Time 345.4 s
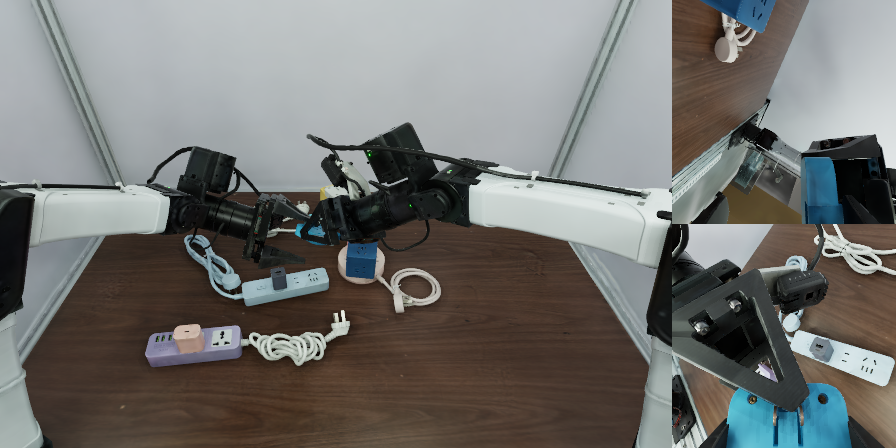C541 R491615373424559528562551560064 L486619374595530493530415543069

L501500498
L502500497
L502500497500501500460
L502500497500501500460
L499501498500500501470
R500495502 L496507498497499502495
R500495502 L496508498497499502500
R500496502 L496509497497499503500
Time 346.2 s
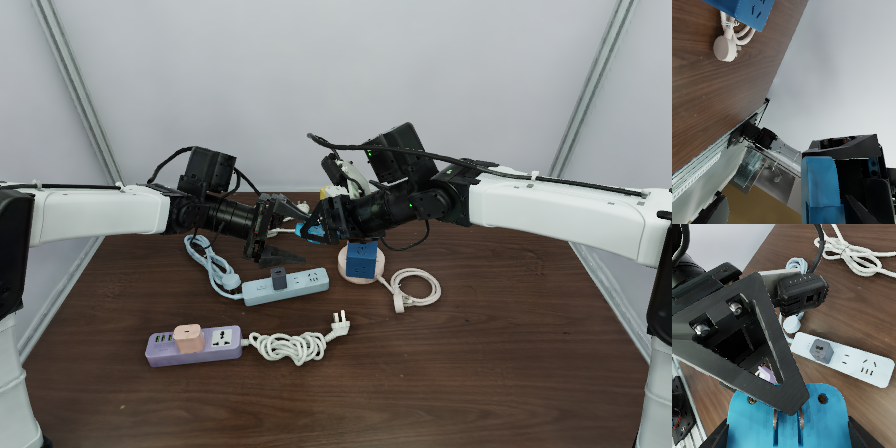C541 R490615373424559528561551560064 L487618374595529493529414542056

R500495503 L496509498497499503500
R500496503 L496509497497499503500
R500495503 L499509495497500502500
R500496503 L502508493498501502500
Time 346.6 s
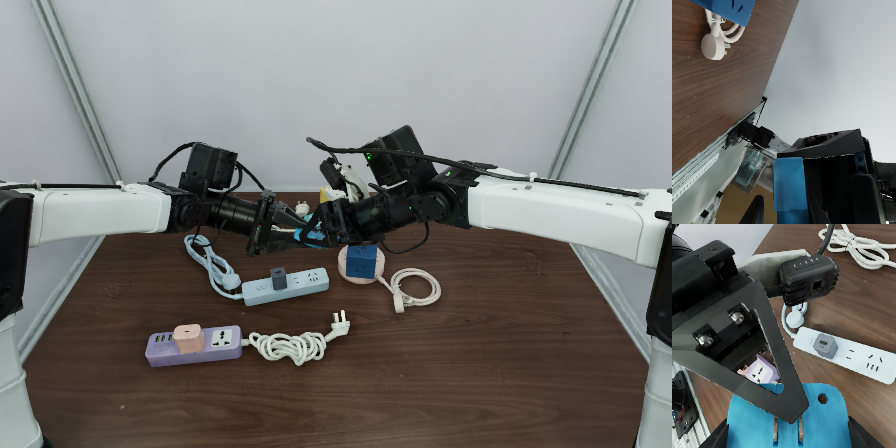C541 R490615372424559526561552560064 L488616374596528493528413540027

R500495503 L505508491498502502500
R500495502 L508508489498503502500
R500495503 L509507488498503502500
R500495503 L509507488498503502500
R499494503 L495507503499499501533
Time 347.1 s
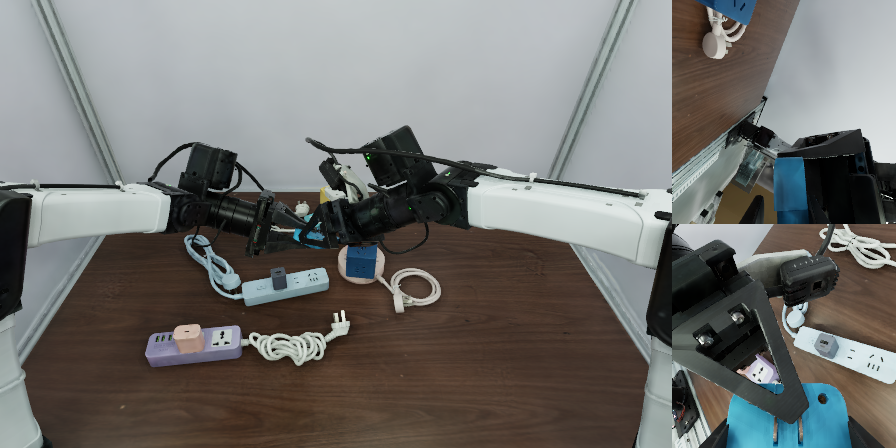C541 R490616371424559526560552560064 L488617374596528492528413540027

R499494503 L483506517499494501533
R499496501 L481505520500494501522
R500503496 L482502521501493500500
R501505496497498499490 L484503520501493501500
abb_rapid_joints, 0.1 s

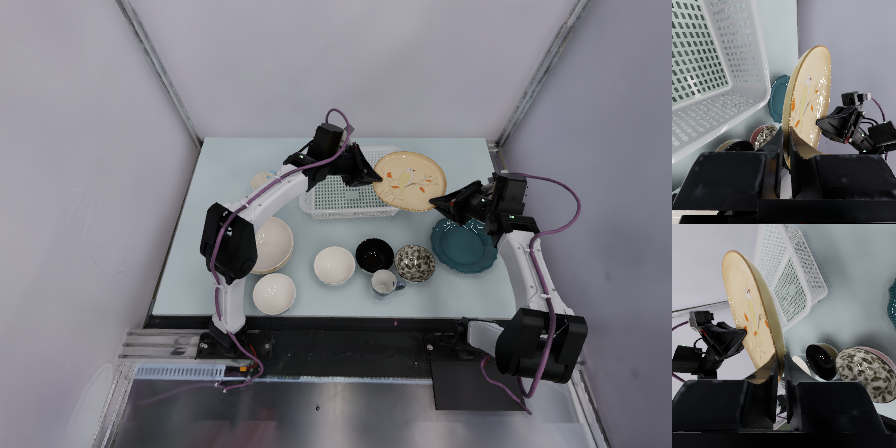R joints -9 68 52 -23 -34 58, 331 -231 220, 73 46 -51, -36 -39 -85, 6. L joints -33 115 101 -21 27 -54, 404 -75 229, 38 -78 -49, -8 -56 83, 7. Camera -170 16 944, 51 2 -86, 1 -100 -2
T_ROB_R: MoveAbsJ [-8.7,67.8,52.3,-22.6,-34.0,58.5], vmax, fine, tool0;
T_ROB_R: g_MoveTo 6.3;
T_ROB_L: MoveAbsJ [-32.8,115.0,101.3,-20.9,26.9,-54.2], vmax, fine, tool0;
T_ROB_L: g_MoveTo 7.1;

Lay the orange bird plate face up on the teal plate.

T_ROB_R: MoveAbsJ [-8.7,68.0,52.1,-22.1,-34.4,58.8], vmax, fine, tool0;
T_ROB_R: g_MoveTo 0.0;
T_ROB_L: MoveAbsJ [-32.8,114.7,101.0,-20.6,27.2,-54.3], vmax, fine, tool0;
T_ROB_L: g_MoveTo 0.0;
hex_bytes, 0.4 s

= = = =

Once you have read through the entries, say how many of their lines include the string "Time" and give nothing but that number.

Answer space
4